Shareholder return strategy: No. 1<3562> changed its shareholder return policy along with the publication of the new mid-term management plan "Evolution 2027" and showed the direction of significantly strengthening shareholder return. So far, we have aimed for stable dividends (30% dividend payout ratio as a guide), but in the future, we plan to implement stable and continuous shareholder dividends based on a policy of aiming for a 30% dividend payout ratio, regardless of changes in annual performance. A notable feature is that we have set a minimum dividend of the previous year's annual dividend per share and will continue to increase dividends, which is a significant enhancement of shareholder return and can also be evaluated as a expression of confidence in profit growth. Moreover, we have a policy of "flexibly implementing under financial discipline" for acquiring our own shares, showing a more proactive stance.* *Considering the gap between our own perception of the stock price and the market evaluation, ROE, capital efficiency, and CF level, we have a policy of implementing it flexibly.
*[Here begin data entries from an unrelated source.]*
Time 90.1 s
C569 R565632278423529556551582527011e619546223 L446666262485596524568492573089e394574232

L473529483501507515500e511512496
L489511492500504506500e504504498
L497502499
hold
Dividends for the fiscal year ending February 2024 will increase by 1 yen from the previous year, as expected at the beginning of the period, to 33 yen per share (mid-term dividend of 16.5 yen and year-end dividend of 16.5 yen). We also acquired 340,000 shares of our own stock (with a purchase price of 397 million yen). Despite the anticipated decline in profits for the fiscal year ending February 2025, we are expected to follow the policy of increasing dividends every period and issue a dividend of 1 yen per share (a commemorative dividend for the 35th anniversary of our founding), with an expected increase of 2 yen from the previous year to 35 yen per share (mid-term dividend of 17.5 yen and year-end dividend of 17.5 yen).

E Guardian <6050> changed its dividend policy in May 2024. Previously, it had balanced the distribution of profits to shareholders and the internal reserves enhancement by prioritizing investment in the business, but in the future, it aims to enhance profit distribution to shareholders by increasing the dividend payout ratio. According to the new basic policy, it will consider factors such as investment for sustainable growth and corporate value improvement, balance with financial soundness for preparing for various risks, and outlook for business performance, and distribute profits according to performance, with a target consolidated dividend payout ratio of around 30%. For the September 2024 term, a dividend of 31.0 yen (a 5.0 yen increase) and an expected dividend payout ratio of 30.3% (upward revision) are anticipated.

The company has established a shareholder benefit program to promote the holding of medium to long-term shares. Shareholders as of the end of September every year are eligible, and those who hold 100 or more shares for less than one year will be presented with a QUO card worth 5,000 yen, while those who hold 100 or more shares for one year or more will be presented with a QUO card worth 8,000 yen. With the introduction of the shareholder benefit program alongside the increase in the dividend payout ratio, the appeal of stock investment has increased.

(Written by FISCO Guest Analyst, Hideo Kakuta)

The translation is provided by third-party software.